Part 2: In-Class Lab Activity

EPI 553 — Dummy Variables Lab Due: End of class, March 23, 2026

---

Instructions

In this lab, you will practice constructing, fitting, and interpreting regression models with dummy variables using the BRFSS 2020 analytic dataset. Work through each task systematically. You may discuss concepts with classmates, but your written answers and R code must be your own.

Submission: Knit your .Rmd to HTML and upload to Brightspace by end of class.

---

Data for the Lab

Use the saved analytic dataset from today’s lecture. It contains 5,000 randomly sampled BRFSS 2020 respondents with the following variables:

Variable	Description	Type
menthlth_days	Mentally unhealthy days in past 30	Continuous (0–30)
physhlth_days	Physically unhealthy days in past 30	Continuous (0–30)
sleep_hrs	Sleep hours per night	Continuous (1–14)
age	Age in years (capped at 80)	Continuous
sex	Sex (Male/Female)	Factor
education	Education level (4 categories)	Factor
gen_health	General health status (5 categories)	Factor
marital_status	Marital status (6 categories)	Factor
educ_numeric	Education as numeric code (1–4)	Numeric

# Load the dataset
library(tidyverse)
library(broom)
library(knitr)
library(kableExtra)
library(gtsummary)
library(car)
library(ggeffects)

brfss_dv <- readRDS(
  "C:/Users/tahia/OneDrive/Desktop/UAlbany PhD/Epi 553/Lab 9/brfss_dv_2020.rds"
)

---

Task 1: Exploratory Data Analysis (15 points)

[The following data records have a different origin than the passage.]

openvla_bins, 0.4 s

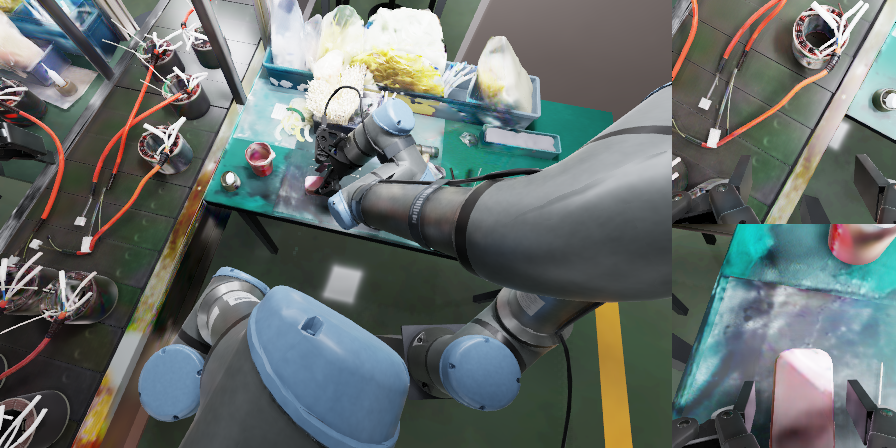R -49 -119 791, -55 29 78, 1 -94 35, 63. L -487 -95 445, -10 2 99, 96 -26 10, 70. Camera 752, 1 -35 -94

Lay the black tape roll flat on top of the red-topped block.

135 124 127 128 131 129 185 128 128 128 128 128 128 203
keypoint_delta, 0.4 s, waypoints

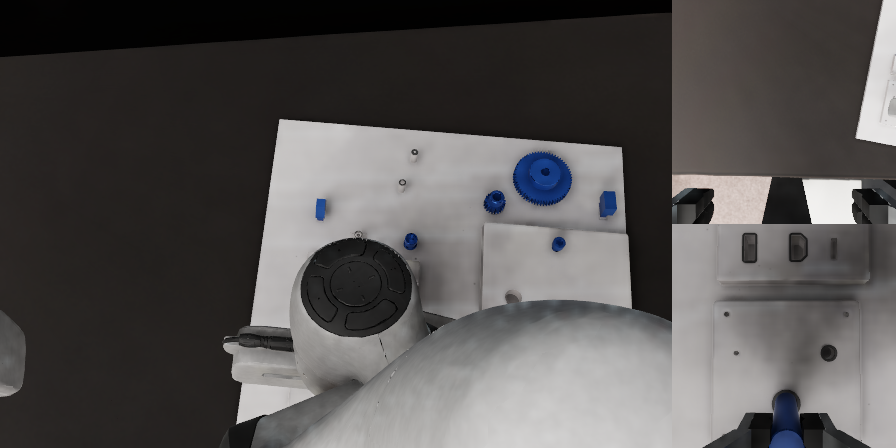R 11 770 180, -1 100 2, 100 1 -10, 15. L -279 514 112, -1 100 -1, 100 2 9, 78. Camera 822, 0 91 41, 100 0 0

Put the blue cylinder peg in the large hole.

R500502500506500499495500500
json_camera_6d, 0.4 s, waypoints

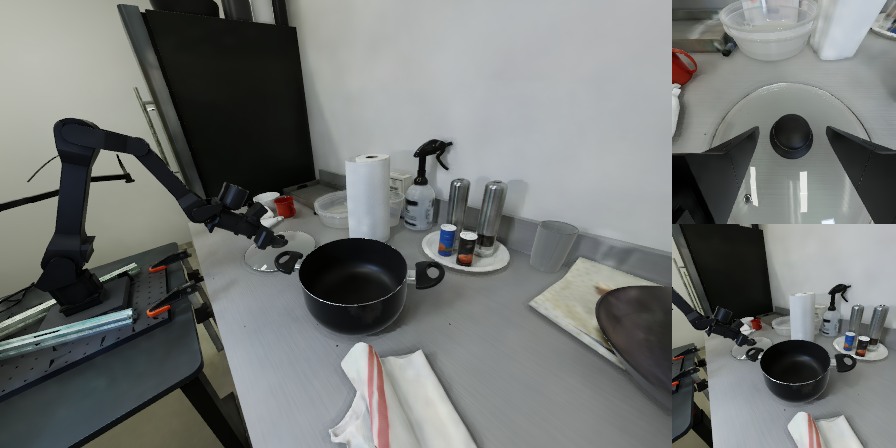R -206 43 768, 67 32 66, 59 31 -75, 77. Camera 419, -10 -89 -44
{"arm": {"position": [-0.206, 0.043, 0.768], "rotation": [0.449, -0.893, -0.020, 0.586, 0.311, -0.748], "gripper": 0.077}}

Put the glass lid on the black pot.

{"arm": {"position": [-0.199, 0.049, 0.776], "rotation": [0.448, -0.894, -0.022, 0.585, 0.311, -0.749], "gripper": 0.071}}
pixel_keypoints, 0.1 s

1a. (5 pts) Create a descriptive statistics table using tbl_summary() that includes menthlth_days, age, sex, gen_health, and marital_status. Show means (SD) for continuous variables and n (%) for categorical variables.

brfss_dv |>
  select(menthlth_days, age, sex, gen_health, marital_status) |>
  tbl_summary(
    label = list(
      menthlth_days  ~ "Mentally unhealthy days (past 30)",
      age            ~ "Age (years)",
      sex            ~ "Sex",
      gen_health     ~ "General health status",
      marital_status ~ "Marital Status"
    ),
    statistic = list(
      all_continuous()  ~ "{mean} ({sd})",
      all_categorical() ~ "{n} ({p}%)"
    ),
    digits = all_continuous() ~ 1,
    missing = "no"
  ) |>
  add_n() |>
  bold_labels() |>
  italicize_levels() |>
  modify_caption("**Table 1. Descriptive Statistics — BRFSS 2020 Analytic Sample, For Specific Variables (n = 5,000)**") |>
  as_flex_table()

**Table 1. Descriptive Statistics — BRFSS 2020 Analytic Sample, For Specific Variables (n = 5,000)**

Characteristic	N	N = 5,0001
Mentally unhealthy days (past 30)	5,000	3.8 (7.9)
Age (years)	5,000	54.9 (17.5)
Sex	5,000
Male		2,303 (46%)
Female		2,697 (54%)
General health status	5,000
Excellent		1,065 (21%)
Very good		1,803 (36%)
Good		1,426 (29%)
Fair		523 (10%)
Poor		183 (3.7%)
Marital Status	5,000
Married		2,708 (54%)
Divorced		622 (12%)
Widowed		534 (11%)
Separated		109 (2.2%)
Never married		848 (17%)
Unmarried couple		179 (3.6%)
1Mean (SD); n (%)

1b. (5 pts) Create a boxplot of menthlth_days by gen_health. Which group reports the most mentally unhealthy days? Does the pattern appear consistent with what you would expect?

1b Ans

The boxplot shows that people in the “Poor” general health group report the highest number of mentally unhealthy days, with a much higher median and wider spread compared to other groups. As general health moves from “Excellent” to “Poor,” the number of mentally unhealthy days steadily increases. This pattern is consistent with what we would expect, since individuals with poorer physical health are more likely to experience stress, illness, and emotional difficulties.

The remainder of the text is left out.